Additional: When the talus moves on the posterior facet of the calcaneus, the articular slides in the same direction as the bone moves. At the medial and anterior joints, the talar surfaces glide in opposite direction.

69
Q

TRUE OR FALSE: The normal values for subtalar inversion and eversion are 0-5° for both.

A

True, as more than that would mean other motions are occurring (supination/pronation)

70
Q

TRUE OR FALSE: The more distally protruded and situated more posteriorly lateral malleolus results in external tibial torsion / tibiofibular torsion.
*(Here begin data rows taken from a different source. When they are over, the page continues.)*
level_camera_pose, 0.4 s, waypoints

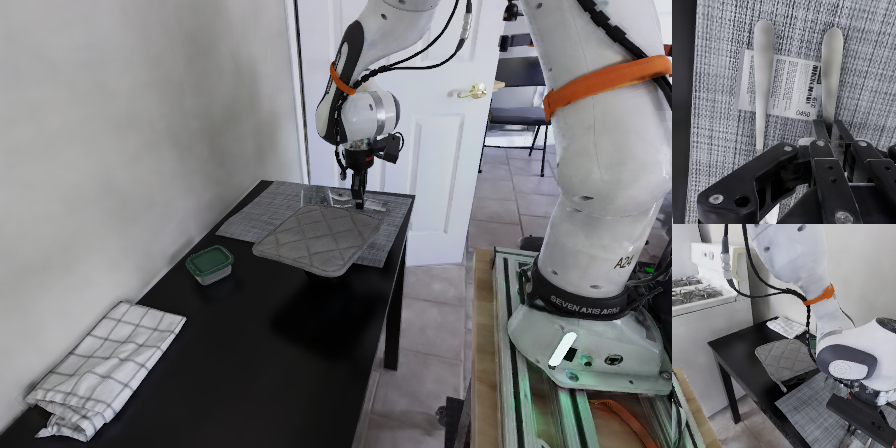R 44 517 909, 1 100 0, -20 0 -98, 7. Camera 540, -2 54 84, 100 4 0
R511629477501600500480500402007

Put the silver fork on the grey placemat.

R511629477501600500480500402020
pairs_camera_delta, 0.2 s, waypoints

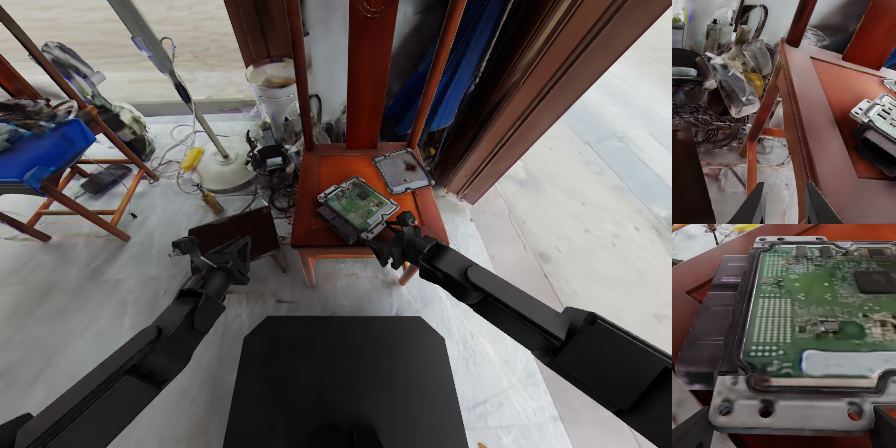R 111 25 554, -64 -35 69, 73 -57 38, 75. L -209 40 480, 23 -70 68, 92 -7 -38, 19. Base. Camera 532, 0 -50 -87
This position of the lateral malleolus is due to the normal torsion or twist that exists in the distal tibia in relation to the tibia’s proximal plateau.

A

True

71
Q

Location of a lot of mechanoreceptors (Deep sensory receptors) which provides proprioception information on movement of ankle and foot.

A

Sinus tarsi

72
Q

TRUE OR FALSE: Recurring ankle inversion sprains / eversion sprains leads to injury of the proprioceptors in the sinus tarsi. Thus, the
proprioceptive ability to detect the position of the foot is diminished.